2. Quest’ultimo aveva adito il Tribunale di Trieste, riferendo in fatto di avere concluso con la AOU Ospedali Riuniti di Trieste un contratto di affidamento dell’incarico quale direttore amministrativo presso l’azienda stessa con scadenza al 2 febbraio 2012 ma che, con delibera in data 28 aprile 2010, era stata disposta la cessazione anticipata dell’incarico dirigenziale a decorrere dal 13maggio 2010, ai sensi della previsione contenuta nell’art. 7, ultimo capoverso, del contratto individuale.
Deducendo di avere assunto in data 10 novembre 2010 l’incarico di direttore amministrativo dell’ASS n. 3 di Gemona del Friuli, percependo una minore retribuzione, (omissis) (omissis) aveva chiesto di dichiarare la nullità della clausola contrattuale che consentiva il recesso anticipato e di condannar e l’Azienda convenuta al risarcimento dei danni, consistenti nelle minori retribuzioni maggiorate del trattamento economico del dirigente meglio retribuito, nonché delle spese di trasferta.

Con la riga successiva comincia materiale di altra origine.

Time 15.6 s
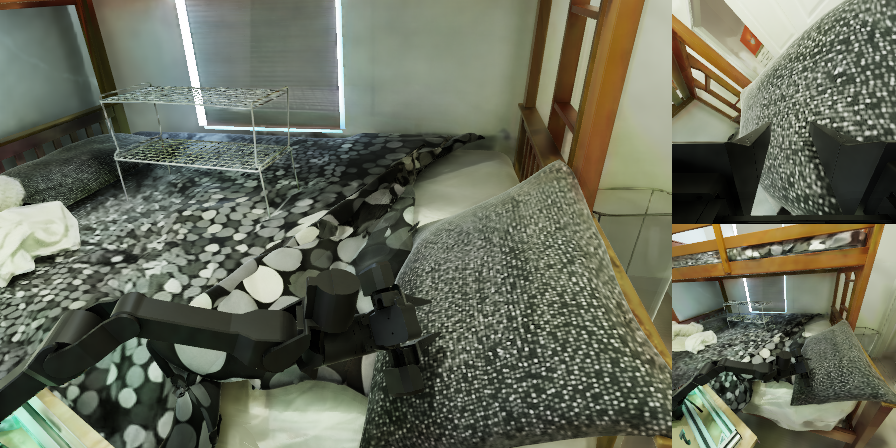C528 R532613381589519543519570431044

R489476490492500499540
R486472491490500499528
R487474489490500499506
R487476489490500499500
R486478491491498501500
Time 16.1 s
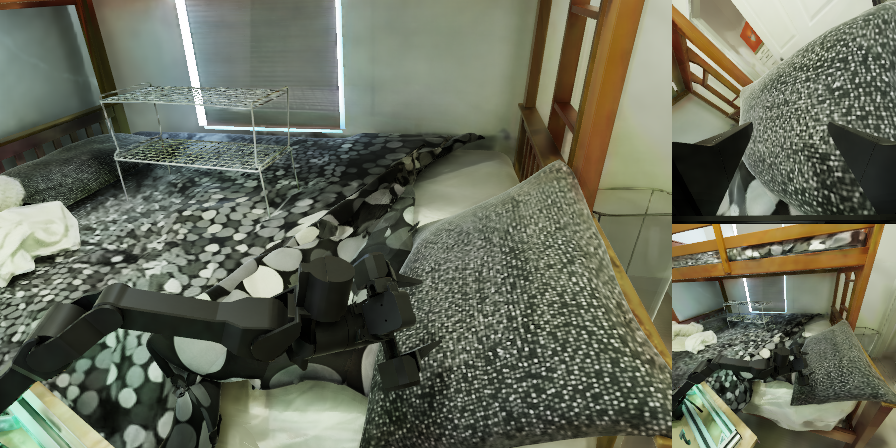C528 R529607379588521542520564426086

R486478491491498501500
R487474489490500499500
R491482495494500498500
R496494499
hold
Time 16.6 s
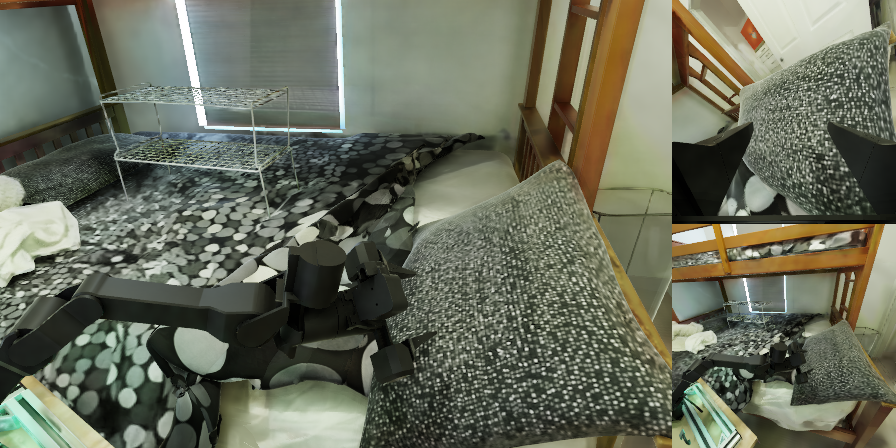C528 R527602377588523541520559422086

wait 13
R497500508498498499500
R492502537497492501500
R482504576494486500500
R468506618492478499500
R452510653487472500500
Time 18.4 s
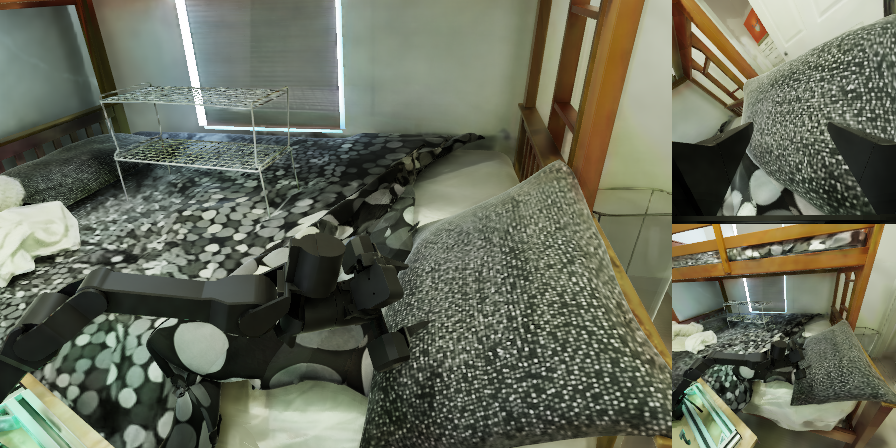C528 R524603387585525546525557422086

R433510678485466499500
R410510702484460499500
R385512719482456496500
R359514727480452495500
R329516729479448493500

3. Costituitasi l’Azienda convenuta con una nutrita serie di eccezioni, il Tribunale di Trieste aveva respinto integralmente la domanda, argomentando che il rapporto intercorso tra le parti era da ritenersi riconducibile ad un contratto di lavoro autonomo, retto dal principio della libertà di recesso del cliente, con conseguente possibilità di inserimento di termini o condizioni risolutive, ed affermando che la disciplina legale di cui al D.Lgs. n. 502/92 ed al D.P.C.M. n. 502/95 presupponeva la sussistenza di un particolare vincolo fiduciario tra direttore generale, direttore amministrativo e direttore sanitario, risultando quindi giustificato il recesso anticipato, in quanto determinato dalla nomina di un nuovo direttore generale.

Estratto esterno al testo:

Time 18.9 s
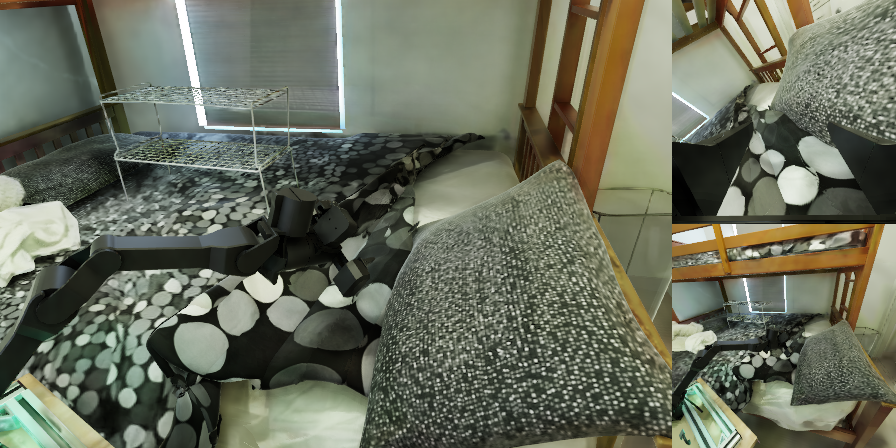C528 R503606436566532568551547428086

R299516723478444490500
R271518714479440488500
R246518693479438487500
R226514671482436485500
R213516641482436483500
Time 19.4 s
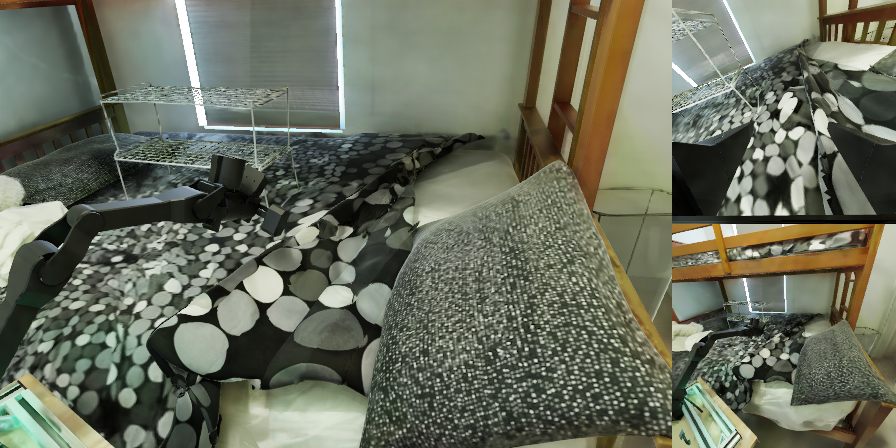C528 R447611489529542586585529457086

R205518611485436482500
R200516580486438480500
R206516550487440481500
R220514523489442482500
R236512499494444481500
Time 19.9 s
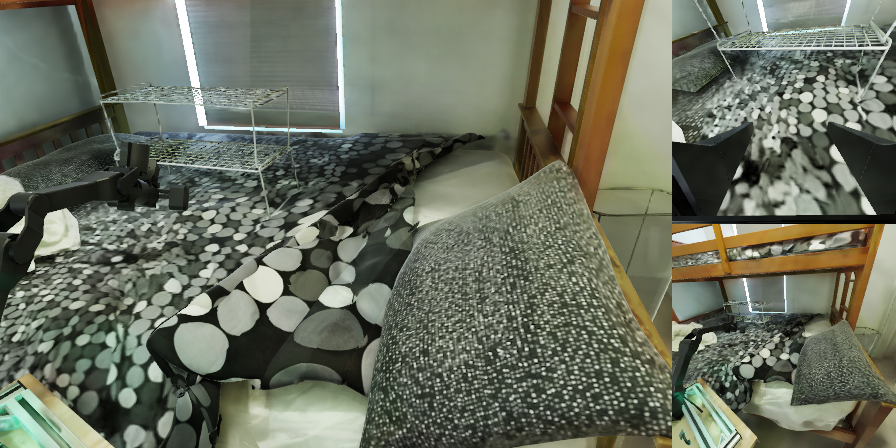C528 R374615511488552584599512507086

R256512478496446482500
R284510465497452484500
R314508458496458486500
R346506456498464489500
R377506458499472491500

4. Proposto gravame da parte di (omissis) (omissis), la Corte d’appello di Trieste, richiamati precedenti di questa Corte, ha invece escluso che dalla disciplina del D. Lgs. n. 502/92 e del D.P.C.M. n. 502/95 venga a derivare un vincolo tra direttore generale e direttore amministrativo tale da giustificare l’applicazione della disciplina del c.d. spoil system, concludendo, quindi, nel senso dell’assoggettamento del rapporto di lavoro del direttore amministrativo alla disciplina generale dettata dall’art. 2119 c.c., con conseguente nullità della clausola contrattuale che consenta il recesso unilaterale del datore di lavoro per effetto della mera sostituzione del direttore generale.
Ritenuta, quindi, la illegittimità del recesso, la Corte territoriale ha tuttavia confermato il rigetto della domanda del ricorrente avente ad oggetto la condanna del datore di lavoro alla corresponsione della differenza tra la retribuzione prevista per l’incarico interrotto a causa del recesso unilaterale e la retribuzione percepita dallo stesso (omissis) (omissis) per incarichi che aveva successivamente ricevuto.
Disattesa l’eccezione con cui l’appellata opponeva che l’appellante non avesse proceduto alla formale offerta delle prestazioni lavorative – in quanto il recesso è stato ritenuto di per sé idoneo a porre il datore in mora credendi –la Corte d’appello ha invece ritenuto fondata l’eccezione ex art. 1227, secondo comma, c.c., valorizzando la circostanza delle dimissioni rassegnate dell’appellante dall’incarico successivamente ricevuto e concludendo che, in assenza di adeguata prova dell’esistenza di una differenza tra il compenso dovuto e quello successivamente percepito, non sussistevano elementi sufficienti per affermare l’effettiva esistenza di un credito residuo.
5. Per la cassazione della sentenza della Corte d’appello di Trieste ricorre ora (omissis) (omissis).
Resiste con controricorso e ricorso incidentale AZIENDA SANITARIA UNIVERSITARIA INTEGRATA DI TRIESTE.
6. La trattazione del ricorso è stata fissata in camera di consiglio, a norma degli artt. 375, secondo comma, e 380-bis.1, c.p.c.
Le parti hanno depositato memorie.
CONSIDERATO IN DIRITTO
1. Il ricorso principale è affidato a tre motivi.
2.1. Con il primo motivo il ricorso deduce, in relazione all’art. 360, n. 3, c.p.c., la violazione e falsa applicazione degli artt. 1218 , 1227, secondo comma , e 2697 c.c . “erronea sussunzione della fattispecie concreta nella normativa astratta applicata”.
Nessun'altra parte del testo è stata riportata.